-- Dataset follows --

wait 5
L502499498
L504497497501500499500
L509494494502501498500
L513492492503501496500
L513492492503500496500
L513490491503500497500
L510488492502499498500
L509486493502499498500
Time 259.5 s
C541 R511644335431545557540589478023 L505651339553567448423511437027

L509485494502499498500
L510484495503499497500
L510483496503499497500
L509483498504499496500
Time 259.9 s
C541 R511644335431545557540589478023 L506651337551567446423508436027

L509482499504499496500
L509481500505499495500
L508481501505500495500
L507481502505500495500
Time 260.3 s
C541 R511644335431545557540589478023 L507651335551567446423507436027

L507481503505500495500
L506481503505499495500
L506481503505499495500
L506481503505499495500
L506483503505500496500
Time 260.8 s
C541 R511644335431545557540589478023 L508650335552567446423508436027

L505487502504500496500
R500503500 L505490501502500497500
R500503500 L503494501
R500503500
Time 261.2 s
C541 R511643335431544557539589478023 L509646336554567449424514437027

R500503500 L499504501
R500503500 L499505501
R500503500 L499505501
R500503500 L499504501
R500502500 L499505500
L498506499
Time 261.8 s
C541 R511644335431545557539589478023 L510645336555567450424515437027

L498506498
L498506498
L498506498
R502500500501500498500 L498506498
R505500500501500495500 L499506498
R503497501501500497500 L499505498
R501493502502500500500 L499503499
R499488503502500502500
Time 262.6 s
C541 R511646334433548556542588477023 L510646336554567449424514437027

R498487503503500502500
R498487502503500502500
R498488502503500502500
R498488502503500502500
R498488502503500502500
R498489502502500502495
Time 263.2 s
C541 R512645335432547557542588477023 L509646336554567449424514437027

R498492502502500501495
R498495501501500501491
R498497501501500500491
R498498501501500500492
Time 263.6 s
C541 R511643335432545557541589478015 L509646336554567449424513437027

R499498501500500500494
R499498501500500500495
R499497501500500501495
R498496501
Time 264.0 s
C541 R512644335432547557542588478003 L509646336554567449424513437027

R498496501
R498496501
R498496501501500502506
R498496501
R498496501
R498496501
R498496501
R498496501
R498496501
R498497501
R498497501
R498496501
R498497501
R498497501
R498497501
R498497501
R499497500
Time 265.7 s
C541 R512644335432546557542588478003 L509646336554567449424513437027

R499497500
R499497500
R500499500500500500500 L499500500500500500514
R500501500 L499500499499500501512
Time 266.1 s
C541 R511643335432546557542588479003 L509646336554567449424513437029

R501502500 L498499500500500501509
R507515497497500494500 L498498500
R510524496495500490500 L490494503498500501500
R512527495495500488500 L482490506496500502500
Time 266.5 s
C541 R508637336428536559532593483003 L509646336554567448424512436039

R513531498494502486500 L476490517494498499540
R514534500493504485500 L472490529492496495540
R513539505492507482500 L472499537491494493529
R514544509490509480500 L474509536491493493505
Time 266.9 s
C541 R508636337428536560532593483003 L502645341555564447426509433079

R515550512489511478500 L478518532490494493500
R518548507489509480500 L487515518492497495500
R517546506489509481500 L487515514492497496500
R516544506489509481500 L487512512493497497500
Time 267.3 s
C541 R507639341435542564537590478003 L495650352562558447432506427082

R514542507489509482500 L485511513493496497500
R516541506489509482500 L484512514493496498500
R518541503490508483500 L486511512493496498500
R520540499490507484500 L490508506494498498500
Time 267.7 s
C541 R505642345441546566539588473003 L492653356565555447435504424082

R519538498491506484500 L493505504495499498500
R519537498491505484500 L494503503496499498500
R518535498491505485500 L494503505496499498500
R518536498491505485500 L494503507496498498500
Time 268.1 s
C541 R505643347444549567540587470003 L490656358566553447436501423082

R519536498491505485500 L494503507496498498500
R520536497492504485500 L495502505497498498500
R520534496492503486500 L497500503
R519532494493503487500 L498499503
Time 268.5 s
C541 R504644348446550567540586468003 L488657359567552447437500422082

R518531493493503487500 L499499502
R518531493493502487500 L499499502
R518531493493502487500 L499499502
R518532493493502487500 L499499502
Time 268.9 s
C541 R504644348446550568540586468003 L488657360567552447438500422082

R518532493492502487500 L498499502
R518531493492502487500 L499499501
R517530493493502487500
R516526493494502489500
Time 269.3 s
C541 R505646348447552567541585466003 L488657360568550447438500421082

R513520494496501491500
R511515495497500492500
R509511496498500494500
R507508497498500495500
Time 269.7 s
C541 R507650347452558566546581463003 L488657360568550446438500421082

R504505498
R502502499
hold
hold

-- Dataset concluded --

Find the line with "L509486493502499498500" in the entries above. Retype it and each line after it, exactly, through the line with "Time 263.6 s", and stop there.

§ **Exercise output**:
L509486493502499498500
Time 259.5 s
C541 R511644335431545557540589478023 L505651339553567448423511437027

L509485494502499498500
L510484495503499497500
L510483496503499497500
L509483498504499496500
Time 259.9 s
C541 R511644335431545557540589478023 L506651337551567446423508436027

L509482499504499496500
L509481500505499495500
L508481501505500495500
L507481502505500495500
Time 260.3 s
C541 R511644335431545557540589478023 L507651335551567446423507436027

L507481503505500495500
L506481503505499495500
L506481503505499495500
L506481503505499495500
L506483503505500496500
Time 260.8 s
C541 R511644335431545557540589478023 L508650335552567446423508436027

L505487502504500496500
R500503500 L505490501502500497500
R500503500 L503494501
R500503500
Time 261.2 s
C541 R511643335431544557539589478023 L509646336554567449424514437027

R500503500 L499504501
R500503500 L499505501
R500503500 L499505501
R500503500 L499504501
R500502500 L499505500
L498506499
Time 261.8 s
C541 R511644335431545557539589478023 L510645336555567450424515437027

L498506498
L498506498
L498506498
R502500500501500498500 L498506498
R505500500501500495500 L499506498
R503497501501500497500 L499505498
R501493502502500500500 L499503499
R499488503502500502500
Time 262.6 s
C541 R511646334433548556542588477023 L510646336554567449424514437027

R498487503503500502500
R498487502503500502500
R498488502503500502500
R498488502503500502500
R498488502503500502500
R498489502502500502495
Time 263.2 s
C541 R512645335432547557542588477023 L509646336554567449424514437027

R498492502502500501495
R498495501501500501491
R498497501501500500491
R498498501501500500492
Time 263.6 s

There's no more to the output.